Department of Neurology, National Neuroscience Institute, Tan Tock Seng Hospital, Singapore.
Ann Acad Med Singap. 2017 Jun;46(6):237-244.
Although pneumonia is a major complication after acute ischaemic stroke (AIS), pneumonia prediction scores have not been extensively validated. This study aimed to compare the discrimination performance of 5 pneumonia prediction scores in AIS patients.
We retrospectively reviewed all consecutive adult AIS patients whom presented to our emergency department within 4.5 hours of symptom-onset between January 2012 and February 2015. Diagnosis had to be made by a neurologist and infarcts confirmed by neuroimaging.

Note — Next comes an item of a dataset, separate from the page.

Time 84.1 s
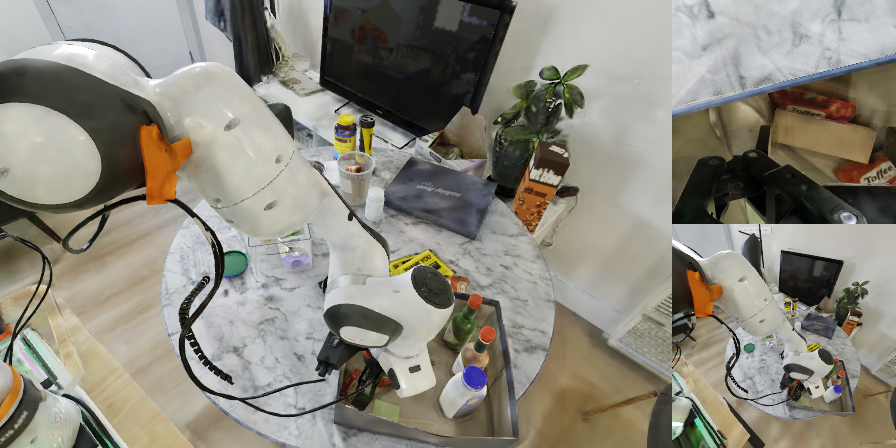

We excluded patients with pneumonia on presentation. Pneumonia predictors were based on the 5 prediction scoring models: Kwon's score, Chumbler's score, Acute Ischaemic Stroke-Associated Pneumonia Score (AIS-APS), ADS score and ISAN score. The definition of stroke-associated pneumonia was based on the criteria by the Pneumonia in Stroke Consensus Group. Analysis using area under receiver operating characteristics curve (AUROC) was performed.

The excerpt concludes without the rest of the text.